Wednesday, June 15, 2005

DIARY OF A MAD BLACK WOMAN

A broken-hearted woman tries to rebound from her abusive husband in Tyler Perry’s DIARY OF A MAD BLACK WOMAN. Helen, played by Kimberly Elise, has just been kicked out of her home by her abusive, womanizing husband. Hoping to rebound from a tumultuous 18-year marriage, Helen goes to stay with her outlandish grandmother Madea, played by Tyler Perry. While she’s there, she learns more about her colorful family and meets the hunky Orlando, played by Shemar Moore.

What do you get when you mix a Lifetime melodrama with a dose of THE NUTTY PROFESSOR? The answer is one fine mess or as Tyler Perry would title it, DIARY OF A MAD BLACK WOMAN. The caricatures, not characters, play to the broadest reaches of human nature. Charles is the worst type of husband: greedy, selfish, egotistical and cruel. He brings new meaning to the word despicable, and Steve Harris brings justice to the poorly written character.
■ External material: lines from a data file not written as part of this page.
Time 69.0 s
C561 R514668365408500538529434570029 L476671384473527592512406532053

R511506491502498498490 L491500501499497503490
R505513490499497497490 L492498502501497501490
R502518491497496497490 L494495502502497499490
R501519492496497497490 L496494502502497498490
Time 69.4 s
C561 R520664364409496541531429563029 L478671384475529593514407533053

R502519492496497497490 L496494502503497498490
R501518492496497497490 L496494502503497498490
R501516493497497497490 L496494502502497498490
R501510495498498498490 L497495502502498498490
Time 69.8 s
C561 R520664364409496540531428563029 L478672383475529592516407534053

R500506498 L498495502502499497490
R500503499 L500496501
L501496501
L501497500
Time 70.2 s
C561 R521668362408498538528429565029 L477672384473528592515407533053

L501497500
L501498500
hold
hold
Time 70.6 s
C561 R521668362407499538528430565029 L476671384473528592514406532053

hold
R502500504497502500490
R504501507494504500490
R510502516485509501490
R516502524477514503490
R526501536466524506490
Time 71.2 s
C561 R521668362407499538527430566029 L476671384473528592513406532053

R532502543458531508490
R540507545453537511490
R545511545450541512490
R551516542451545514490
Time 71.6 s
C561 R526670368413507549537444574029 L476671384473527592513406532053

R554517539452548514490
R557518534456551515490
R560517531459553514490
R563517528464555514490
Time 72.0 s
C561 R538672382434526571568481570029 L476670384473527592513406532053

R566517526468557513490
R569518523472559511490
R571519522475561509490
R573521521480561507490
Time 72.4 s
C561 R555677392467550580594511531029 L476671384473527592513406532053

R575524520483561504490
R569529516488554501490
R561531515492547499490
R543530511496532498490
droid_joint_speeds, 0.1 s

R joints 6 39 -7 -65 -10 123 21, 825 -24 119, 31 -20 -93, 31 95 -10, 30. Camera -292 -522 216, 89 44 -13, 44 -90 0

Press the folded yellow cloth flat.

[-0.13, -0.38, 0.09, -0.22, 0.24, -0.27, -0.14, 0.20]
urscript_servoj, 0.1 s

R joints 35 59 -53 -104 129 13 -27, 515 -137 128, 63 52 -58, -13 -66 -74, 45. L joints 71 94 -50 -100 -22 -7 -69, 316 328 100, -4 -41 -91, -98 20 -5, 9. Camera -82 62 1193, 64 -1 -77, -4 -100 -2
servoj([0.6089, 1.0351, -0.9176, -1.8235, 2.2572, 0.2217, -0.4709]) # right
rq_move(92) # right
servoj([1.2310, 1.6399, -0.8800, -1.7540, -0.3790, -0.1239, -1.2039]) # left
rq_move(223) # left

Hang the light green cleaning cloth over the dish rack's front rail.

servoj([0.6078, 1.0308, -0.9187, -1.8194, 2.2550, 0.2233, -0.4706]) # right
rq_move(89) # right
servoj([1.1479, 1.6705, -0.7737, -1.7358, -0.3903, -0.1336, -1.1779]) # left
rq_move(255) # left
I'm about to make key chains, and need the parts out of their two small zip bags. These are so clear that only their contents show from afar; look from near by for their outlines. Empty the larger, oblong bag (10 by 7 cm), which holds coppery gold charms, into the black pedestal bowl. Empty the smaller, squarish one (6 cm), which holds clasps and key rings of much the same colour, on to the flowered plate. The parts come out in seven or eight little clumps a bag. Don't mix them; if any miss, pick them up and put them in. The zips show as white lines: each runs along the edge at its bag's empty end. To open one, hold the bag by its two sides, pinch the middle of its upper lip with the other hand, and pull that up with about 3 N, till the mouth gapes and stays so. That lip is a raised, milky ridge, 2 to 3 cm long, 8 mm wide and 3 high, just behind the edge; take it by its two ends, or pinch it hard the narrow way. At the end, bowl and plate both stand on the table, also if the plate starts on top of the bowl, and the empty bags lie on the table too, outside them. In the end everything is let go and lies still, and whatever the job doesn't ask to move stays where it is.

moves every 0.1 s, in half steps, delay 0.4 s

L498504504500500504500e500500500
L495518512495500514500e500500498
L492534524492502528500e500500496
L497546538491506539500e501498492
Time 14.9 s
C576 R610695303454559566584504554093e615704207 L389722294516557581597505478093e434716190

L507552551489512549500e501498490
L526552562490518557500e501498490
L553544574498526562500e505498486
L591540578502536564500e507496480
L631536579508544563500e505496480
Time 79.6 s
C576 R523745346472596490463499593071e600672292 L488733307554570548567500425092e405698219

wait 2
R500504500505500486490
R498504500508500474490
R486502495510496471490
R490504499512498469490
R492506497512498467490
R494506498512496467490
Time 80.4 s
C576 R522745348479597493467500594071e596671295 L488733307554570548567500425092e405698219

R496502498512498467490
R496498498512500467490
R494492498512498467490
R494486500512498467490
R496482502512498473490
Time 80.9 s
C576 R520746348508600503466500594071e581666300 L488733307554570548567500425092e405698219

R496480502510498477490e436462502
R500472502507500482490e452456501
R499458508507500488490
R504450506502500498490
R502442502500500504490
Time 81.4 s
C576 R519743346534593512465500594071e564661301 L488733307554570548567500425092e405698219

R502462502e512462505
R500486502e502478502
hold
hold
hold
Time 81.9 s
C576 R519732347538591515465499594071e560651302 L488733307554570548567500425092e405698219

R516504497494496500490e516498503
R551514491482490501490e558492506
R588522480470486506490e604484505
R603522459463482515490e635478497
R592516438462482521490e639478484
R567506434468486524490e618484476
Helen’s new man is the ideal: patient, giving, spiritually flawless, and just happens to look like a cross between a GQ model and a Chippendale’s dancer. The exaggerated characters stretch from one stereotype to the next, but reach a screeching halt when Madea and her crude brother Joe make their appearance. Perry wrote the screenplay, and the play it’s based on, but also stars as the bombastic, ridiculous and utterly unfunny Madea and Joe. I don’t doubt Perry’s intention of providing a religiously infused tale of perseverance and forgiveness, but the execution is thorough chaos.